“Jung e Hillman, eretici l’uno dell’altro, ovvero quando l’eresia diventa necessità”

di Eldo Stellucci


Il 27 ottobre 2011, nella sua casa di Thompson, è spirato a 85 anni James Hillman ammalato da tempo di cancro, uno dei più creativi, polemici e fertili innovatori del pensiero junghiano. Questo evento acquista una sua ulteriore significatività perché è accaduto esattamente nell’anno del cinquantenario della morte di Carl Gustav Jung. Con grande commozione Riccardo Mondo, analista junghiano del CIPA che assieme a Luigi Turinese ha fondato nel 2006 a Catania l’Istituto Mediterraneo di Psicologia Archetipica, con James Hillman Presidente onorario, commemorando il maestro di Dallas, ha sottolineato come “la morte di ogni autentico pensatore spenga una piccola fiammella di luce che rischiara tratti del nostro percorso.
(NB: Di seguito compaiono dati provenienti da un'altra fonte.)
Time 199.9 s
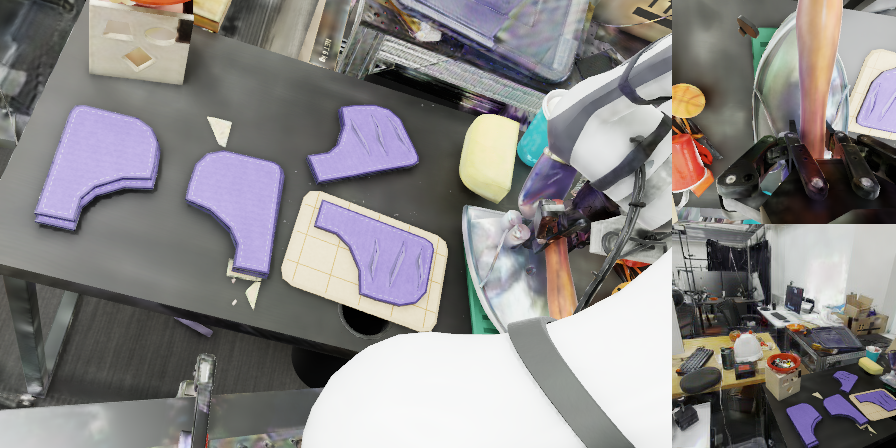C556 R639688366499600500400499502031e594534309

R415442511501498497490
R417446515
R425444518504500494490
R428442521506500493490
La sua improvvisa mancanza crea ruvidi veli di tristezza agli amici, agli studiosi, agli appassionati lettori che si sono nutriti del suo pensiero”. Ricordiamo a questo proposito, l’interessantissimo dialogo epistolare tra James Hillman e le voci più significative della psicologia analitica e della cultura italiana, “Caro Hillman…” raccolto da Riccardo Mondo e Luigi Turinese.
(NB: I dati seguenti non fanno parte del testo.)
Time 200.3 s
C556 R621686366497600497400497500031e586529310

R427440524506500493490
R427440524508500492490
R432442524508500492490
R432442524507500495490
Non ci addentreremo in una rivisitazione critica del suo pensiero, tuttavia ciò che vale la pena sottolineare nello junghismo contemporaneo e tra i postjunghiani, nelle tre rispettive scuole  riportate da Samuels (quella di Zurigo o classica, quella clinica evolutiva e quella archetipica o hillmaniana) è che il pensiero di Hillman si è caratterizzato sempre più intensamente per una forte propensione polemica e “deletteralizzante” e viene considerata tra gli addetti ai lavori fortemente “eretica”. Non a caso James Hillman è stato molto più apprezzato in ambienti considerati tradizionalmente extrajunghiani o addirittura laici rispetto alle scuole tradizionali di psicologia analitica per l’enfasi e la rivisitazione della teoria degli archetipi e del concetto stesso di anima. Abbiamo detto all’inizio che la morte di Hillman si colloca in coincidenza di due eventi importanti, il cinquantennale della morte di Jung e la contemporanea pubblicazione del Liber Novus, il libro Rosso.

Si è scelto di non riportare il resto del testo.